O dólar cai, ameaçando perigosamente a indústria brasileira. A equipe econômica fica comprando dólares e aumentando as reservas, inutilmente. Por que não podemos seguir o exemplo da China?

Carlos Newton

O comentarista José Lyra indaga nossa opinião sobre a queda vertiginosa do dólar frente ao real. É claro que a queda da cotação do dólar tem problemas externos (a situação de crise da economia americana) e internos (a forma como a equipe econômica brasileira lida com isso). E realmente é espantoso o que está acontecendo na economia brasileira.

O Banco Central culpa a entrada líquida de dólares no País. O BC diz que esse fluxo financeiro é “composto por investimentos estrangeiros de longo prazo no setor produtivo e por captações de empresas brasileiras no exterior”, sem entrar em detalhes, quando seria fundamental saber que investimentos a longo prazo são esses. A alegação é muito intrigante, pois se sabe que essa entrada de dólares, em grande parte, não é para investimentos a longo prazo. Muito pelo contrário, são aplicações conhecidas como “hot money”, ou capital motel, sempre de curto prazo.

Muitas dessas aplicações são feitas na Bolsa de Valores. Em junho, por exemplo,os investidores estrangeiros lideraram a participação nos investimentos em ações, com 34,74%. Foi um mês ruim para a Bovespa, mesmo assim os estrangeiros estão lá, apostando na recuperação do índice, que nos últimos três pregões já subiu cerca de 4 por cento.

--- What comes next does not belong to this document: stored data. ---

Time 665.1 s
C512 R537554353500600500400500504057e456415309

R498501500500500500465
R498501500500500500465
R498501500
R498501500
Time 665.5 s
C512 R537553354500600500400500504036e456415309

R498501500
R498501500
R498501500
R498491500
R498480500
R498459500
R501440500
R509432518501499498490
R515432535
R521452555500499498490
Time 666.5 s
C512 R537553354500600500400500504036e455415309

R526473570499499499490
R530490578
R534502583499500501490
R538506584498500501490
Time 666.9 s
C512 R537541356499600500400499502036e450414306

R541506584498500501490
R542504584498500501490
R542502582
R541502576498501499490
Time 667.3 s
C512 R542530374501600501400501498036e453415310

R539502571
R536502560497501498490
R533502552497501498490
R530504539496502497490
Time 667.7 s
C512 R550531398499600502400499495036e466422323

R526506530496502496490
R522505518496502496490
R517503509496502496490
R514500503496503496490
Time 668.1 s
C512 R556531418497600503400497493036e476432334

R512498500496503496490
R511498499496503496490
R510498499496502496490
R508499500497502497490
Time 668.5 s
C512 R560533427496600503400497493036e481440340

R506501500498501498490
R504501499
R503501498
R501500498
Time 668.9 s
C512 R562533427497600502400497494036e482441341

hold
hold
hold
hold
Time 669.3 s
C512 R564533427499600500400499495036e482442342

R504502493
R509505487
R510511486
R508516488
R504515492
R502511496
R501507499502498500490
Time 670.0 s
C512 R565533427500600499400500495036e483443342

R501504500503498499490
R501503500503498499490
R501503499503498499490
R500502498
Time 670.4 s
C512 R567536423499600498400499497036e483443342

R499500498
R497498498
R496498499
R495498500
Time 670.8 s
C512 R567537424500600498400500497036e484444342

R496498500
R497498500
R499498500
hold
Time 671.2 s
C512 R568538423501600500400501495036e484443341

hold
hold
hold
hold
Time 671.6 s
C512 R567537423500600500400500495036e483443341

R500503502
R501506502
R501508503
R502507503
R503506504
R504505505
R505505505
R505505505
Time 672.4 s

Com esse extraordinário volume de dólares ingressando na economia, o governo segue tentando intervir no mercado, para evitar que a cotação da moeda americana continue caindo em relação ao real, quem diria? E como resultado dessa política de intervenções, as reservas internacionais do BC continuam se elevando. Já perdi a conta. No início de março, lembro que havíamos passado de US$  310 bilhões em reservas. Isso é bom ou ruim?

As compras de dólares pelo BC no mercado à vista muitas vezes são maiores até do que o total de entrada de dólares e, como consequência, acabam se refletindo na posição cambial “vendida” dos bancos, quando apostam em mais valorizações do real frente ao dólar, no mercado futuro.

Traduzindo de novo: o Banco Central está adotando uma política suicida, porque cada vez que compra dólares, tem de emitir títulos da dívida interna em valores correspondentes, que pagam taxa Selic, ou seja, 12,25% de juros anuais. Com isso, a dívida interna aumenta na mesma proporção das reservas cambiais, mas como uma imensa diferença: as reservas rendem 2% ao ano, enquanto a dívida interna paga 12,25%. Isso é bom ou ruim? É um péssimo negócio.

E os bancos brasileiros, que no mercado futuro apostam na queda do dólar, fazem sucessivas captações no exterior em dólar, a juros baixíssimos, e investem e emprestam aqui em reais, com as mais elevadas taxas do mundo. Um excelente negócio. Por isso, estão lucrando como nunca.

A situação é cada vez mais crítica, porque a queda do dólar está provocando um fenômeno perigosíssimo – a desindustrialização. E o governo assiste inerte. Só há uma saída, a meu ver: a suspensão do câmbio flutuante, que é um dos orgulhos dos economistas do governo e está nos criando graves problemas.

O ideal é o câmbio flutuante, não há dúvida, mas nem sempre é possível. O Brasil já praticou uma política de câmbio fixo em várias oportunidades. Às vezes não há opção. Todos sabem que a China está indo muito bem economicamente, mas poucos lembram que lá o câmbio nunca foi flutuante. Quem sabe o que é bom para China não seria também bom para o Brasil, pelo menos durante um certo período?